Sunday, June 24, 2012

Police Send Threatening Emails When Lawmakers Seek Police Accountability


“We humbly apologize.”

Those are words no appointed state official wants to utter to the chairman of a key legislative committee after just three weeks on the job.

But Washington State Patrol Chief John Batiste had little choice in making that apology after a state legislator received a barrage of nasty, even threatening, e-mail messages apparently sent by troopers and their families.

Batiste, who took the top WSP job earlier this month, offered the apology “as an individual and as a group,” to House Transportation Chairman Ed Murray, D-Seattle, and Rep.
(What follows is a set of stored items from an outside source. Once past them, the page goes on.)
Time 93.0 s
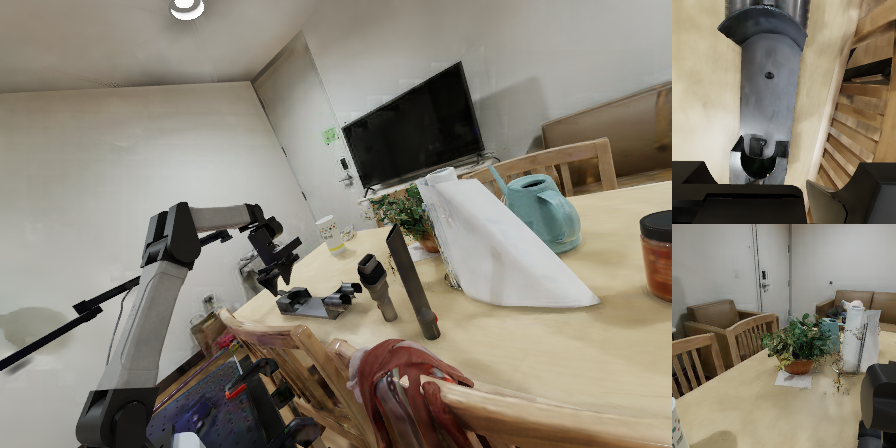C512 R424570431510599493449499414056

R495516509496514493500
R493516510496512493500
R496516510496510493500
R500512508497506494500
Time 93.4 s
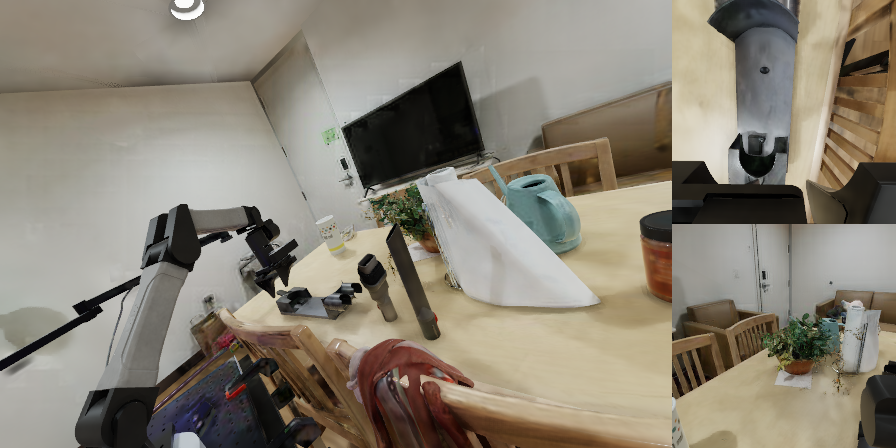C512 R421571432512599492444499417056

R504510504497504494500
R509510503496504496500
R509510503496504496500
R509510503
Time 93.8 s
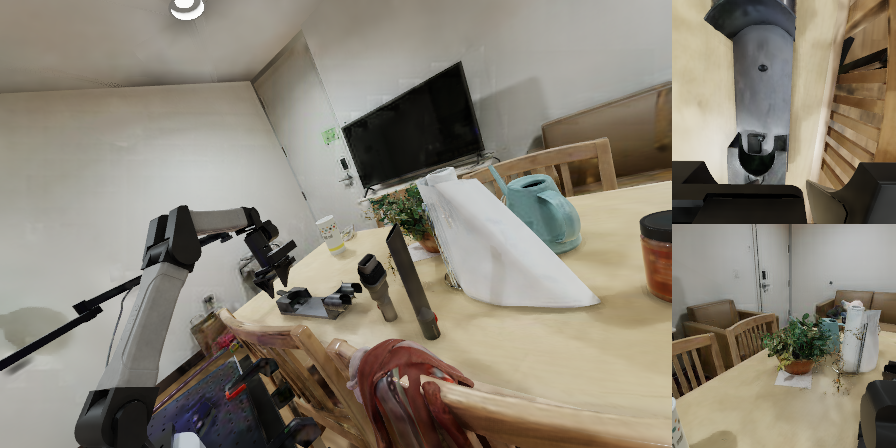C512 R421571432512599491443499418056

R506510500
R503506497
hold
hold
Toby Nixon, R-Kirkland, at a committee hearing Wednesday evening. “I and the union representative want to apologize for the behavior of a few,” he said.
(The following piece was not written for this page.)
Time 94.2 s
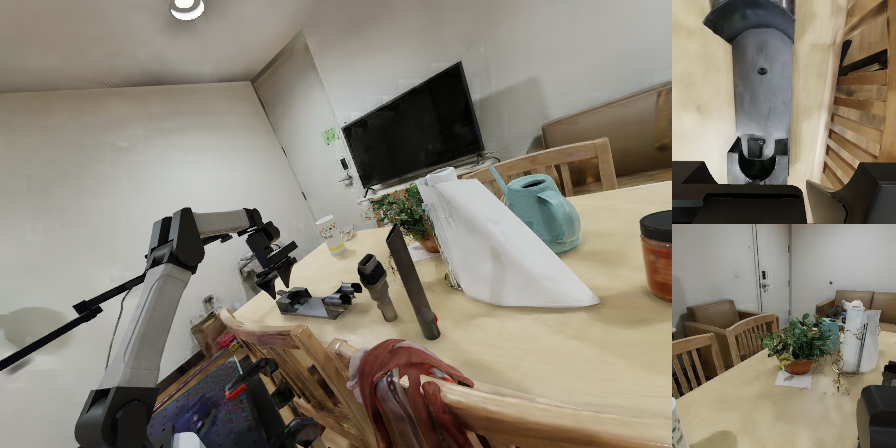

Those few ripped into Nixon for sponsoring a bill on how traffic accidents involving state troopers are handled. The legislation grew out of the February 2002 death of Brock Loshbaugh as he tried to cross the Bothell-Everett Highway in Mill Creek one evening after dark.

The trooper whose vehicle hit him, Jason Crandall, had been a member of the State Patrol for only about eight months at the time of Loshbaugh’s death but had been involved in two previous accidents and reportedly has been involved in three other accidents since. The state has settled a lawsuit with Loshbaugh’s parents, who are outspoken proponents of the legislation, also known as the “Brock Loshbaugh Act.” The State Patrol cleared Crandall of any wrongdoing in the accident. He is apparently still on the road.

More @ CATO Institute

2 comments:

  1. Hi,
    I'm Brock's mom. Just an FYI-Crandall, the officer that killed Brock was actually fired for lying about a year after the Bill was passed. No surprise there.
    Thanks for writing about Brock and his story.
    Melodee

    ReplyDelete
    Replies
    1. fired for lying about a year after the Bill was passed. No surprise there.

      Some compensation, however small. I know you miss your son. Although my name is William Brock Townsend, Jr. I go by Brock since my mother detested the Southern tradition of Big Bill and Little Bill.:) Brock came from my great grandmother, Barbara Anne Brock from NC. Any relation by chance?